VGG-inspired network with residual blocks.
It has the following properties:\\
\begin{minipage}{0.48\linewidth}
    \begin{itemize}
        \item A stage is composed of residual blocks.
        \item A residual block is composed of two $3 \times 3$ convolutions followed by batch normalization.
        \item The first residual block of each stage halves the spatial dimension and doubles the number of channels (there is no pooling).
    \end{itemize}
\end{minipage}
\hfill
\begin{minipage}{0.45\linewidth}
    \begin{figure}[H]
        \centering
        \includegraphics[width=0.35\linewidth]{./img/resnet_18.png}
        \caption{Architecture of ResNet-18}
    \end{figure}
\end{minipage}


\begin{description}
    \item[Bottleneck residual network] \marginnote{Bottleneck residual network}
        Variant of residual blocks that uses more layers with approximately the same number of parameters and FLOPs of the standard residual block.
        Instead of using two $3 \times 3$ convolutions, bottleneck residual network has the following structure:
        \begin{itemize}
            \item $1 \times 1$ convolution to compress the channels of the input by an order of $4$ (and the spatial dimension by $2$ if it is the first block of a stage, as in normal ResNet).
            \item $3 \times 3$ convolution.
            \item $1 \times 1$ convolution to match the shape of the skip connection.
        \end{itemize}

        \begin{figure}[H]
            \centering
            \includegraphics[width=0.8\linewidth]{./img/bottleneck_block.png}
            \caption{Standard residual block (left) and bottleneck block (right)}
        \end{figure}
\end{description}


\subsection{Inception-ResNet-v4}

Network with bottleneck-block-inspired inception modules.

\begin{descriptionlist}
    \item[Inception-ResNet-A] \marginnote{Inception-ResNet-A}
        Three $1 \times 1$ convolutions are used to compress the input channels. Each of them leads to a different path:
        \begin{itemize}
            \item Directly to the final concatenation.
            \item To a $3 \times 3$ convolution.
            \item To two $3 \times 3$ convolutions (i.e. a factorized $5 \times 5$ convolution). 
        \end{itemize}
        The final concatenation is passed through a $1 \times 1$ convolution to match the skip connection shape.

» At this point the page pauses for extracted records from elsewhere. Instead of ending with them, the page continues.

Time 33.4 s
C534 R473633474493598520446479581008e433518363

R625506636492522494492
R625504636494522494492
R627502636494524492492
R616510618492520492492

    \item[Inception-ResNet-B] \marginnote{Inception-ResNet-B}
        Three $1 \times 1$ convolutions are used to compress the input channels. Each of them leads to:
        \begin{itemize}
            \item Directly to the final concatenation.
            \item A $1 \times 7$ and $7 \times 1$ convolutions (i.e. a factorized $7 \times 7$ convolution). 
        \end{itemize}
        The final concatenation is passed through a $1 \times 1$ convolution to match the skip connection shape.
\end{descriptionlist}

\begin{figure}[H]
    \centering
    \includegraphics[width=0.5\linewidth]{./img/inception_resnet.png}
\end{figure}


\graphicspath{{.}}



\section{ResNeXt}

\begin{remark}
    Inception and Inception-ResNet modules are multi-branch architectures and can be interpreted as a split-transform-merge paradigm. Moreover, their architectures have been specifically ``hand" designed.
\end{remark}

\begin{description}
    \item[Grouped convolution] \marginnote{Grouped convolution}
        Given:
        \begin{itemize}
            \item The input activation of shape $C_\text{in} \times W_\text{in} \times H_\text{in}$,\item The desired number of output channels $C_\text{out}$,
            \item The number of groups $G$,
        \end{itemize} 
        a grouped convolution splits the input into $G$ chunks of $\frac{C_\text{in}}{G}$ channels and processes each with a dedicated set of kernels of shape $\frac{C_\text{out}}{G} \times \frac{C_\text{in}}{G} \times W_K \times H_K$. The output activation is obtained by stacking the outputs of each group.

        \begin{figure}[H]
            \centering
            \includegraphics[width=0.7\linewidth]{./img/_grouped_conv.pdf}
        \end{figure}

        By processing the input in smaller chunks, there are the following gains:
        \begin{itemize}
            \item The number of parameters is $G$ times less.
            \item The number of FLOPs is $G$ times less.
        \end{itemize}

        \begin{remark}
            Grouped convolutions are trivially less expressive than convolving on the full input activation. However, as convolutions are expected to build a hierarchy of features, it is reasonable to process the input in chunks as, probably, not all of it is needed.
        \end{remark}
\end{description}

\begin{description}
    \item[ResNetXt block] \marginnote{ResNetXt block}
        Given the number of branches $G$ and the number of intermediate channels $d$, a ResNeXt block decomposes a bottleneck residual block into $G$ parallel branches that are summed out at the end.
        \begin{figure}[H]
            \centering
            \includegraphics[width=0.35\linewidth]{./img/_resnext_block.pdf}
        \end{figure}

        \begin{remark}
            The branching in a ResNeXt block should not be confused with grouped convolutions.
        \end{remark}

        \begin{remark}
            Parametrizing $G$ and $d$ allows obtaining configurations that are FLOP-wise comparable with the original ResNet by fixing $G$ and solving a second-order equation over $d$.
        \end{remark}

        \begin{description}
            \item[Equivalent formulation]
                Given an input activation $\vec{x}$ of shape $4C \times H \times W$, each layer of the ResNeXt block can be reformulated as follows:
                \begin{descriptionlist}
                    \item[Second $1 \times 1$ convolution] 
                        Without loss of generality, consider a ResNeXt block with $G=2$ branches.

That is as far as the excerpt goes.